Les excuses de l'Office du tourisme au gay arrêté Hier, nous révélions une situation d'homophobie concernant un jeune couple homosexuel qui s'était rendu en vacances sur les Îles Caïmans. Aaron Chandler avait été arrêté par la police à la suite d'un baiser donné à son copain dans la discothèque de l'hôtel.

La directrice de l'Office du tourisme a finalement réagi à cette interpellation par voix de communiqué.

Selon Pilar Bush, ce traitement doit être considéré comme un « indicent isolé ». Selon elle, cette situation n'est pas représentative de l'attitude de l'île.

« En tant que directrice de l'Office du tourisme des Iles Caïmans, je vous présente mes excuses à propos de votre malheureuse expérience et tiens à vous assurer que les Iles Caïmans sont un territoire accueillant pour tous », écrit Pilar Bush dans sa lettre.

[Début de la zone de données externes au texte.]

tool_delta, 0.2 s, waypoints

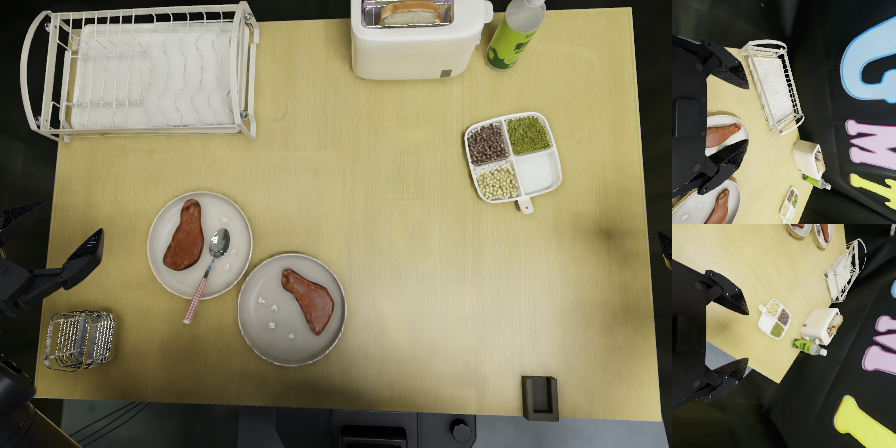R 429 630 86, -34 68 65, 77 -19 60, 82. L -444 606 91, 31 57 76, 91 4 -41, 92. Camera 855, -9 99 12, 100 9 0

« Nous savons que des centaines de gays et de lesbiennes passent chaque année leurs vacances chez nous et en sont satisfaites », affirme la directrice de l'Office du tourisme des Iles Caïmans.

Après ces excuses, Aaron Chandler s'est confié et apprécie le geste posé par Mme Bush.

Il faut dire que l'économie du tourisme des Îles Caïmans représente 70 % des ressources de l'île.